The last step (and probably the hardest) is to generate a payload that will generate valid syntax in the catch block. This might feel contrived, but it is not an uncommon scenario to find yourself in. My initial solution when creating the challenge looked something like this

"+`\nlet config;`-alert(1)-`//`+"

Which will render like this

try {
    if(config){
      return;
    }
    // TODO handle missing config for: https://try-to-catch.glitch.me/"+`
let config;`-alert(1)`//`+"
  } catch {
    fetch("/error", {
      method: "POST",
      body: {
        url:"https://try-to-catch.glitch.me/"+`
let config;`-alert(1)-`//`+""
      }
    })
  }

Even if it can be hard to see whether the two injected statements are valid JavaScript. The try block contains

let config;`-alert(1)-`//`+"

Which declares a config variable and then a literal string -alert(1)-. The catch block payload looks like this.

"https://try-to-catch.glitch.me/"+`\nlet config;`-alert(1)-`//`+""

Which is essentially a concatenation of a series of literal strings and our function call. There are many alternatives to this payload, and I thought I could list a few of them here. You will have to validate and figure them out by yourself (note that you will need to URL encode all special characters when put in the URL, encode \n as %0a)

",/*\nlet config="*/method:alert(999),x:"

"-alert()-`\nlet config;x=/`-"/

"+alert()+"\\nlet config

This last one uses only 23 chars, which I thought was the shortest possible until @shafigullin and @hash_kitten both independently sent me this 22-char one (these characters will not render well in the text so I will post the URL encoded form). The %E2%80%A8 part of the payload represents a single character \u2028 “Line separator”

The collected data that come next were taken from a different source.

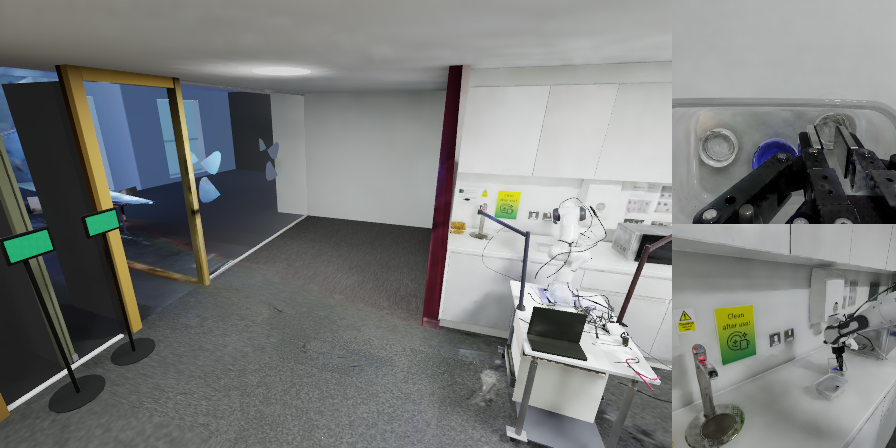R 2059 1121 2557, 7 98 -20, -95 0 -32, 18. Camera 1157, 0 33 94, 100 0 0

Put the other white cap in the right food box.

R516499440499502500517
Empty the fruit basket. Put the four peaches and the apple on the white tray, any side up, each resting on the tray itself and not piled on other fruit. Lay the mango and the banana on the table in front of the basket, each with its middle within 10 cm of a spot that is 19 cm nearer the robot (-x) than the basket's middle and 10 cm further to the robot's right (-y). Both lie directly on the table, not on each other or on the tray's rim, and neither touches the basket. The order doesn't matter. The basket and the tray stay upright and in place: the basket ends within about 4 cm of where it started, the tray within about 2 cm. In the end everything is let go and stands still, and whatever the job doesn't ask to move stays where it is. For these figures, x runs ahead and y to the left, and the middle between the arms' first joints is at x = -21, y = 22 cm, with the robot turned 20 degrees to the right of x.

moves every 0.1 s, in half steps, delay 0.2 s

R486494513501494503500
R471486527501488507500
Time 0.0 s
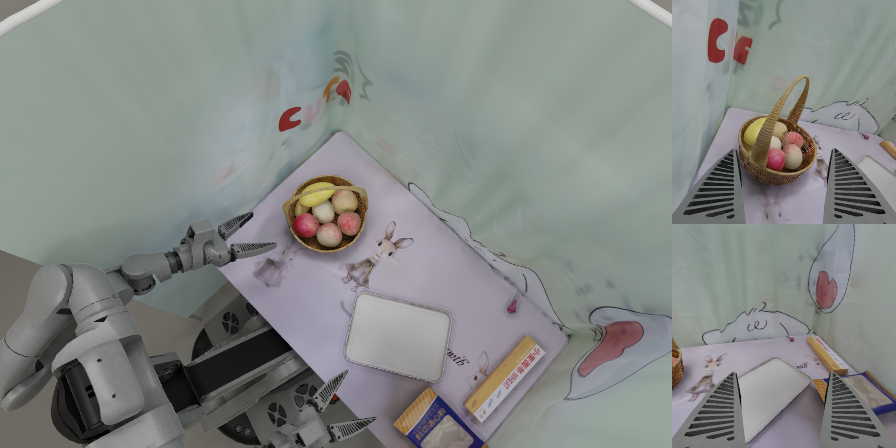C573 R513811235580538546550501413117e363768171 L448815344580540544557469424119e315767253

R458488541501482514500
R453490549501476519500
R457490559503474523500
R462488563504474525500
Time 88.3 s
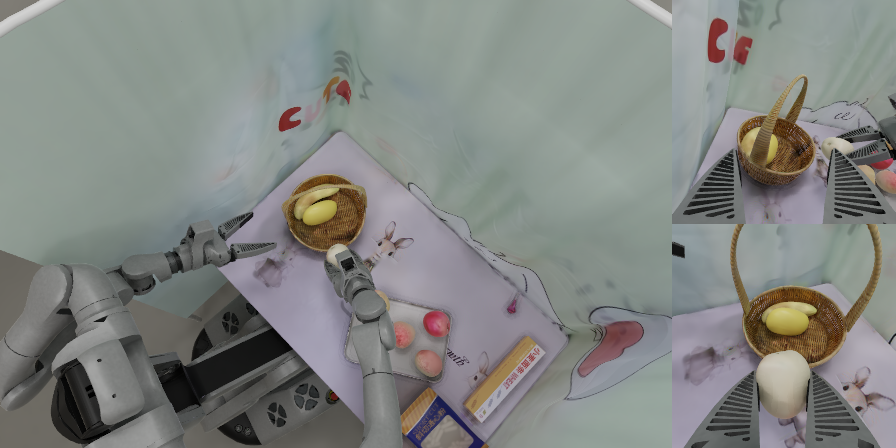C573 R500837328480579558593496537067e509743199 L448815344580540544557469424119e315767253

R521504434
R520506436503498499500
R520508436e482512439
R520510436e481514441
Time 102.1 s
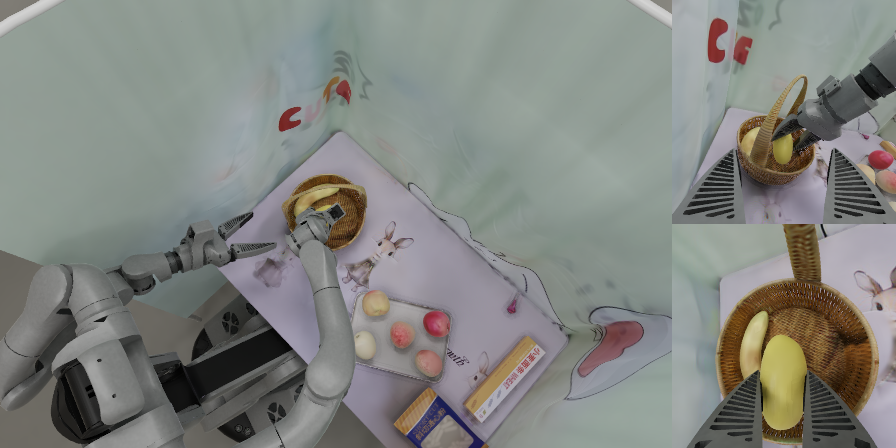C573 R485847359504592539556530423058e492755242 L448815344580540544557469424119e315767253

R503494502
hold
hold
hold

"-alert()-"%E2%80%A8let%20config

https://try-to-catch.glitch.me/”-alert()-“%E2%80%A8let%20config

What’s next

I hope the challenges and this write-up can inspire you to dig into other parts of the JavaScript specification/implementation. If you don’t feel like reading the ECMAScript specification and want a more condensed summary of the parts of JavaScript that are useful in these scenarios, I highly recommend Gareth Heyes’s book JavaScript for Hackers. I have not had time to read the full book yet, but I know that it contains all the quote/newline tricks used by payloads sent in as solutions here.
I recommend MDN web docs and the full ECMAScript specification if you feel like doing some deep-diving yourself.

That’s it for now. Thanks for participating in the challenges!